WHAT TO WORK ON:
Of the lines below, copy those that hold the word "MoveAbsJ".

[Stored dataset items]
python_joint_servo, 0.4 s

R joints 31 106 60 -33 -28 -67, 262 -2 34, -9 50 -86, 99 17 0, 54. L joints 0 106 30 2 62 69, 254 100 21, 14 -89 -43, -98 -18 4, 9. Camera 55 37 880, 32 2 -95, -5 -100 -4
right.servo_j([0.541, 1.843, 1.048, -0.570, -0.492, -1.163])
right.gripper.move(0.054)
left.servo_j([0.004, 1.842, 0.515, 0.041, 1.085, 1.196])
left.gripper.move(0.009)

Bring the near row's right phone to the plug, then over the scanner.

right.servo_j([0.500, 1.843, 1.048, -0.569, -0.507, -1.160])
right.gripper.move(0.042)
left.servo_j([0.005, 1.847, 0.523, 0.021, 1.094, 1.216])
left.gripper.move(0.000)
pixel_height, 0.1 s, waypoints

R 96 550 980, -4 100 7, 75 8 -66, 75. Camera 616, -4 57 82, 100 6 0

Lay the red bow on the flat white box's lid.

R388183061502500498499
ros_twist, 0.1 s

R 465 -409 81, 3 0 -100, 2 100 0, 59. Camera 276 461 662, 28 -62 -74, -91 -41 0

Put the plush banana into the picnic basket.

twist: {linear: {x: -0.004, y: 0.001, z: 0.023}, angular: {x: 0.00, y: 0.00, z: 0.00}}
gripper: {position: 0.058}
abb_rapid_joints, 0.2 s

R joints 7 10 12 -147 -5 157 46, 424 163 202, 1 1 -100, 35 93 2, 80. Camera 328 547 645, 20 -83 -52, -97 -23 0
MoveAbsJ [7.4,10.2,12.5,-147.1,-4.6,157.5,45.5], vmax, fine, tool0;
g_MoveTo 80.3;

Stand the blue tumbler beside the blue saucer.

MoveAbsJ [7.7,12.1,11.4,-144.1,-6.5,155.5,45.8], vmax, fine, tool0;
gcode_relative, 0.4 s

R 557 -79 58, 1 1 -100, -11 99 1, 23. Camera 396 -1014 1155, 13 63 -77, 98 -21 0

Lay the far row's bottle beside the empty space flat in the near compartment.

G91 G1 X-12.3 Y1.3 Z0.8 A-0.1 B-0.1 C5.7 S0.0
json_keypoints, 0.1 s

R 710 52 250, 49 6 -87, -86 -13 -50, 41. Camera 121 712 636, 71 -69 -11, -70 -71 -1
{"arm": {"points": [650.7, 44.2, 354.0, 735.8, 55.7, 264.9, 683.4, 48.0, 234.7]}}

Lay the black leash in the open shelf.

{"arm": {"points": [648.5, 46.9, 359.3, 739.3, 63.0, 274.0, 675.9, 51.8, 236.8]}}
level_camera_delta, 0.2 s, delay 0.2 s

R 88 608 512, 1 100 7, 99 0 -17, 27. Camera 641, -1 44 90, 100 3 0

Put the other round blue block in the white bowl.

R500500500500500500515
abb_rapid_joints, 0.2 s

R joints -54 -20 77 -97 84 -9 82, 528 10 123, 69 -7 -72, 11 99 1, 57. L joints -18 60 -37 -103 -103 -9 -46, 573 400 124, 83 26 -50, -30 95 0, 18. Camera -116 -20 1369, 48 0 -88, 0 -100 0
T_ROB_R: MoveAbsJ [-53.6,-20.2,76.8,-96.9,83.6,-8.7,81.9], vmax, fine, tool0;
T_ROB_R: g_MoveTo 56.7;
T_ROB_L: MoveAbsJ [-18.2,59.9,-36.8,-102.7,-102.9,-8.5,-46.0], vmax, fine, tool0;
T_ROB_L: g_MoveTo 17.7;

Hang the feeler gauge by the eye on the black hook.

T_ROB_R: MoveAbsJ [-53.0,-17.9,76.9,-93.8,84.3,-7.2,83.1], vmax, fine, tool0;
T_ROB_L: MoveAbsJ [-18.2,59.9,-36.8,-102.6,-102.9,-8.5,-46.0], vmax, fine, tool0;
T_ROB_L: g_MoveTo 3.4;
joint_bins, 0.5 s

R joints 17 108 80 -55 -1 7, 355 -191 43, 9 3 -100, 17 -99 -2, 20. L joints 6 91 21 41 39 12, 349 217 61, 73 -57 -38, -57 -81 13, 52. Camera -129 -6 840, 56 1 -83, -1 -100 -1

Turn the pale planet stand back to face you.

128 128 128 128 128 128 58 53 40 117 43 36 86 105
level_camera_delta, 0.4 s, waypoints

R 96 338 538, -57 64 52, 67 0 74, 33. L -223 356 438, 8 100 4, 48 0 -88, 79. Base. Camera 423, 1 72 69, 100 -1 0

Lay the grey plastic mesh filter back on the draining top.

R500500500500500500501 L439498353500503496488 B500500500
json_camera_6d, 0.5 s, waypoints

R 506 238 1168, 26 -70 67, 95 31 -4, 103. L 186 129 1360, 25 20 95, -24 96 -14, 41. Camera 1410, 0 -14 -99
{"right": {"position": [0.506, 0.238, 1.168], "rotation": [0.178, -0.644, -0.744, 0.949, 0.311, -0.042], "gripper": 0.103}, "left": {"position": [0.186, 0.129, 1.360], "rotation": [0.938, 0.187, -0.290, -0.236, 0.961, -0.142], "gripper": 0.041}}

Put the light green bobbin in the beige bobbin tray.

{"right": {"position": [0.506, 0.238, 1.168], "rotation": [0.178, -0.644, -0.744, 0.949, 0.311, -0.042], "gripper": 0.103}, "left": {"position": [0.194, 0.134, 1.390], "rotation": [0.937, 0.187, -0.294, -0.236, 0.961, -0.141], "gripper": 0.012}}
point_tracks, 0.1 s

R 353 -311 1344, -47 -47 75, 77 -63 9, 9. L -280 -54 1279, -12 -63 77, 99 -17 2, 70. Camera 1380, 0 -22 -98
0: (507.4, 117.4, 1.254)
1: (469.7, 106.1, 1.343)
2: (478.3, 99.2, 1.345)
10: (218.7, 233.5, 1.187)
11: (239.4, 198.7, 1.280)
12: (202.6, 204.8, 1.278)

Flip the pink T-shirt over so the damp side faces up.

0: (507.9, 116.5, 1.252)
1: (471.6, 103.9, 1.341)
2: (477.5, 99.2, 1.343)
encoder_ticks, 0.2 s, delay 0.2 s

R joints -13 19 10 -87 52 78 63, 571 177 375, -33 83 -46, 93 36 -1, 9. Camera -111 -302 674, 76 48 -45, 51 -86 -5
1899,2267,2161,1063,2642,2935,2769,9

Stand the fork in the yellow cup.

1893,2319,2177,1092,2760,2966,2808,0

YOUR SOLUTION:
MoveAbsJ [7.4,10.2,12.5,-147.1,-4.6,157.5,45.5], vmax, fine, tool0;
MoveAbsJ [7.7,12.1,11.4,-144.1,-6.5,155.5,45.8], vmax, fine, tool0;
T_ROB_R: MoveAbsJ [-53.6,-20.2,76.8,-96.9,83.6,-8.7,81.9], vmax, fine, tool0;
T_ROB_L: MoveAbsJ [-18.2,59.9,-36.8,-102.7,-102.9,-8.5,-46.0], vmax, fine, tool0;
T_ROB_R: MoveAbsJ [-53.0,-17.9,76.9,-93.8,84.3,-7.2,83.1], vmax, fine, tool0;
T_ROB_L: MoveAbsJ [-18.2,59.9,-36.8,-102.6,-102.9,-8.5,-46.0], vmax, fine, tool0;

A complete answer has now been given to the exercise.